The feeling of a summer retirement is favored by restrictions on lawn mowers and other electrical equipment, and strict regulations on the cutting of trees. But with chalets of cheeks, moving away from all this does not necessarily mean moving away from each other. Parking can be an elusive challenge and intimacy. Volunteering is endemic.

There is a “concentration of pure talents” in Mount Gretna, said John Weaver, president of the Pennsylvania Chautaqua Foundation. “You have a really, really intelligent group of people who are determined to learn for life that drag in the same place.”

Just some of the events of this summer: a reconstruction of Rachel Carson during nature week. The playwrights discussing their work. Dancers giving flamenco lessons. The annual artistic show which is so popular, outside the owners, go up shuttle buses from a field at miles away. And for two hours to the end of August, the international makes music on the day of your porch.

Imbued with American history

Mount Gretna was founded along a rail line built in the 1880s by Robert Coleman, the great-grandson of an Irish immigrant who provided ammunition to the continental army during the American revolution and became an iron magnate, known as the first millionaire in Pennsylvania.

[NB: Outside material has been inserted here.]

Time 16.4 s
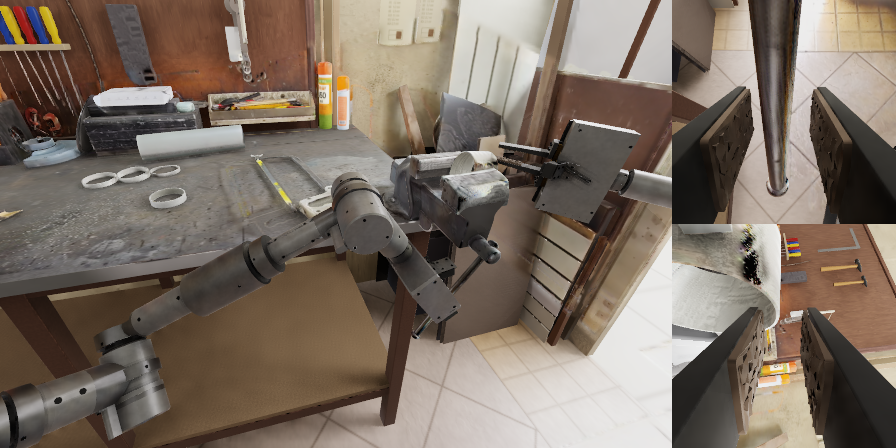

Coleman directed the construction of a picnic field along his new train line and distributed plots. One went to a group inspired by the chauta “mother” in New York. In 1892, lots were set up and the work began on the buildings and public chalets of Pennsylvania Chaattaqua.

It was an immediate success, according to the complete history of Jack Bitner in 2012 by Mount Gretna. The courses that followed during the inaugural season included biblical studies, botany, zoology and music. A department of pedagogy organized conferences on history, art, languages, literature, psychology and mathematics.

About 8,800 people attended. They would be at home in Mount Gretna today.